| Literature DB >> 35958003 |
Pengling Huang1, Chao Ma2, Guanghua Pei1, Daqing Sun3.
Abstract
Background: A squamous epithelial inclusion cyst in a lymph node is a rare heterotopic phenomenon. Heterotopic squamous inclusion cysts in cervical lymph nodes are even rarer, and to date, only 3 such cases have been reported in the literature, none of which have described the ultrasound features. Here, we report a pediatric case, focusing on the ultrasonographic manifestations of the disease and the differential diagnosis of cervical space-occupying lesions in children. Case Description: We report the case of a 6-year-old boy in good health, who presented with a non-tender mass on the right side of the neck 1 month earlier. Some 7 days before admission, the mass gradually increased in size and became tender. Laboratory tests showed an increase in C-reactive protein of 17 mg/L (normal range: 0-8 mg/L). The physical examination revealed a palpable 3.0 cm × 2.0 cm mass with tenderness and poor mobility in the right submandibular region. Doppler ultrasonography showed an oval, ill-defined mass in the right submandibular area, consisting of a peripheral homogeneous hypoechoic component with hilar-like vascularity and an internal heterogeneous very hypoechoic component with patchy hyperechoic areas. The computed tomography (CT) scan showed a heterogeneously hypodense mass with irregular annular enhancement in the right submandibular region. Lymph node tuberculosis or space-occupying lesions were suspected based on the clinical and imaging findings. The mass was completely excised by surgery. The pathological diagnosis was a secondary infection of squamous epithelial inclusion cysts in the right cervical lymph node.
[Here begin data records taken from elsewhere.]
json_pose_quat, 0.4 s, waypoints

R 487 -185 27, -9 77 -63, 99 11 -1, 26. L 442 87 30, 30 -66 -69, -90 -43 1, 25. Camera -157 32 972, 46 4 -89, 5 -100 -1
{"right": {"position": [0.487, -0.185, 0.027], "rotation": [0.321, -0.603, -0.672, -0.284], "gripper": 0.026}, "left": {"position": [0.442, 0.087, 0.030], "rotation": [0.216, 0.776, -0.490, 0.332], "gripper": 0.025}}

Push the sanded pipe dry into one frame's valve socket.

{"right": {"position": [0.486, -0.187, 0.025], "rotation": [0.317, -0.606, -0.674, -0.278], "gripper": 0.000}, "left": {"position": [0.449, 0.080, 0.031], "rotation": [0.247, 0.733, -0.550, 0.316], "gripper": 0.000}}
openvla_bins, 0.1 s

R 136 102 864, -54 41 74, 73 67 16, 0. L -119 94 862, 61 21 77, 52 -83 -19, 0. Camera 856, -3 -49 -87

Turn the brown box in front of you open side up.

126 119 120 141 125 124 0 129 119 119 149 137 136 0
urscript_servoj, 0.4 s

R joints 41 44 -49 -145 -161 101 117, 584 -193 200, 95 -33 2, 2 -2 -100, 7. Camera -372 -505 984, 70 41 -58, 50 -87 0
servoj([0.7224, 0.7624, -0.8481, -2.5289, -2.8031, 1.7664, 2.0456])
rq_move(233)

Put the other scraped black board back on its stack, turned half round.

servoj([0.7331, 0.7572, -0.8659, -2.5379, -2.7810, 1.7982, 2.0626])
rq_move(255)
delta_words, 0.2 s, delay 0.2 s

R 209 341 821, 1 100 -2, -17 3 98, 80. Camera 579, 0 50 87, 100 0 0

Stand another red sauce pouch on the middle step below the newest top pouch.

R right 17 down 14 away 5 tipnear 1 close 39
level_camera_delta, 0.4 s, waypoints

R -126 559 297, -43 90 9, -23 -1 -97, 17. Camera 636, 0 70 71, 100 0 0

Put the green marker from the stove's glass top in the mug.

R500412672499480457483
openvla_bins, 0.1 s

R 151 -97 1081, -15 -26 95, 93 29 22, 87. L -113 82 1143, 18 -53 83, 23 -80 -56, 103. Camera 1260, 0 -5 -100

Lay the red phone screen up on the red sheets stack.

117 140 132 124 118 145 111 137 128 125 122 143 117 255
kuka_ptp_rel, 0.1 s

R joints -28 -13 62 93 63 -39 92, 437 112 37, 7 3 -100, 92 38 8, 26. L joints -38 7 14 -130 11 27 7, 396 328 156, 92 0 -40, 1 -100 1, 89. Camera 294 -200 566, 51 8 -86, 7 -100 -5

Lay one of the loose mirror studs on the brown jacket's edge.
The peripheral homogeneous hypoechoic component was normal lymph node tissue, and the internal heterogeneous very hypoechoic component was a squamous inclusion cyst with keratin debris. The patient was followed up for a total of 3 times after surgery, and no recurrence of the tumor was found. Conclusions: Ultrasonography can help in the early diagnosis of heterotopic squamous inclusion cysts in children's cervical lymph nodes, and can be used to differentiate other cervical lesions. We reviewed the literature and found that this heterotopic phenomenon was more likely to occur in the submandibular region of the neck in younger patients. Surgery may be an effective treatment for this disease. 2022 Translational Pediatrics. All rights reserved.Entities:
Keywords: Epidermal cyst; case report; heterotopia; lymph nodes; ultrasonography
Year: 2022 PMID: 35958003 PMCID: PMC9360807 DOI: 10.21037/tp-22-255
Source DB: PubMed Journal: Transl Pediatr ISSN: 2224-4336
Figure 1Sonography showing an oval, ill-defined, 31 mm × 20 mm × 25 mm mass in the right submandibular area. Transverse gray-scale ultrasound (US) image (A) showing the mass containing both a peripheral homogeneous hypoechoic component (arrows) and an internal heterogeneous very hypoechoic component (marked by calipers). Sagittal color Doppler US image (B) showing hilar-like vascularity (arrow) within the peripheral homogeneous hypoechoic component and no blood flow within the internal heterogeneous very hypoechoic component. Sagittal sonogram (C) showing patchy hyperechoic areas (arrows) within the internal component, inflammatory hypoechoic areas (arrowheads) at the margins of the mass. Sagittal color Doppler US image (D) showing multiple enlarged lymph nodes with increased blood flow around the mass.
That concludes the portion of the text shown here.